Heteroatoms co-doped carbon from biowaste for capacitive energy storage: Dependence of physicochemical properties and electrochemical performances on precursor grain sizes

Biomass wastes are widely used as precursors for synthesizing heteroatoms doped carbons for capacitive energy storage. Based on one step of carbonization and chemical etching strategy, the effect of precursor grain sizes on physicochemical properties and electrochemical performances of resulting carbons is not paid enough attention. A biowaste of macadamia nutshell with different grain sizes is employed for the synthesis of heteroatom-doped porous carbons by chemical etching in the present study.
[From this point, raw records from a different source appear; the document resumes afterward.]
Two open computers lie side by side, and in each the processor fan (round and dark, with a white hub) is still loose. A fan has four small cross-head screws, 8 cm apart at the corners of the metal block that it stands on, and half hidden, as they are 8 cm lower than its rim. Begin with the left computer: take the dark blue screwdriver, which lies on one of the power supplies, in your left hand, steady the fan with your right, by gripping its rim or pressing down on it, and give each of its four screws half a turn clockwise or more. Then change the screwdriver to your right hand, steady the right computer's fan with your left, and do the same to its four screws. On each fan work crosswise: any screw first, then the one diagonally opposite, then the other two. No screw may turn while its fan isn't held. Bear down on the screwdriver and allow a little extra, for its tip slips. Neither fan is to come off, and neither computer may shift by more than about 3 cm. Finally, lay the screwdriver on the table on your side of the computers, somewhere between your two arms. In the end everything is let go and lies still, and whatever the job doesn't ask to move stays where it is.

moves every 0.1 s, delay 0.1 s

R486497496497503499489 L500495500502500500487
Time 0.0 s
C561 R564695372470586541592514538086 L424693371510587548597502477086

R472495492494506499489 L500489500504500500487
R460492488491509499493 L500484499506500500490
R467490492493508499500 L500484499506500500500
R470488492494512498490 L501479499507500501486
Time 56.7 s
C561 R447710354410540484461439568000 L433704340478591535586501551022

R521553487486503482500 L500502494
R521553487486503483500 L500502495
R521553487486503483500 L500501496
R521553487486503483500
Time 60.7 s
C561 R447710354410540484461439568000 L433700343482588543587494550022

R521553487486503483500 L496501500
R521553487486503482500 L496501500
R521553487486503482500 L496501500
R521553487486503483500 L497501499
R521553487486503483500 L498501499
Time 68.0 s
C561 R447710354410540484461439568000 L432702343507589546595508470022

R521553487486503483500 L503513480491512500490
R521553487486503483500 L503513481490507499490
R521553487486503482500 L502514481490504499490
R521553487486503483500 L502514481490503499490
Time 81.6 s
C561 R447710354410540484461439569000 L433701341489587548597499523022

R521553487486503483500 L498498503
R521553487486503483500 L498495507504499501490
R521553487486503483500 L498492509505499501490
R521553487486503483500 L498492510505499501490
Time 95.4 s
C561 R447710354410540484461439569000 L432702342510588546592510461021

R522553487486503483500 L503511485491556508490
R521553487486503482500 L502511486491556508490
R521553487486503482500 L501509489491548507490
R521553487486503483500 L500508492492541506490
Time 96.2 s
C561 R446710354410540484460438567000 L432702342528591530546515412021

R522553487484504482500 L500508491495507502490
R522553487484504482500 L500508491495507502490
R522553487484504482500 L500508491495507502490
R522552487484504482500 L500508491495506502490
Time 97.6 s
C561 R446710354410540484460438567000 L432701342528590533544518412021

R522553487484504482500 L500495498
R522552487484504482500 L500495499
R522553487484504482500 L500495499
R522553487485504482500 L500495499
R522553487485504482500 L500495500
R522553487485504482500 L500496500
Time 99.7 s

Benefiting from more pore-forming agents loaded on the precursor with smaller grain sizes, the specific surface area and specific capacitance of carbons are significantly controlled by the grain size. As the nutshell decreased from 200 to 75 μm and was treated at 700 °C, the specific surface area enlarged from 717 to 1989 m2 g−1, while the total content of heteroatoms including oxygen, nitrogen, sulfur, and phosphorus decreased from 12.4 to 9.8 at.%. In a three-electrode system, the specific capacitance of the corresponding carbon increased from 231 to 291 F g−1 at 1 A g−1. The assembled analog supercapacitor achieves a maximum specific energy of 7.8 Wh kg−1 at the specific power of 239 W kg−1 in an aqueous electrolyte. Results demonstrate smaller precursor grain sizes lead to a higher specific surface area of carbons via one step of carbonization and chemical etching, thus achieving a stronger capacitance storage capacity of supercapacitors.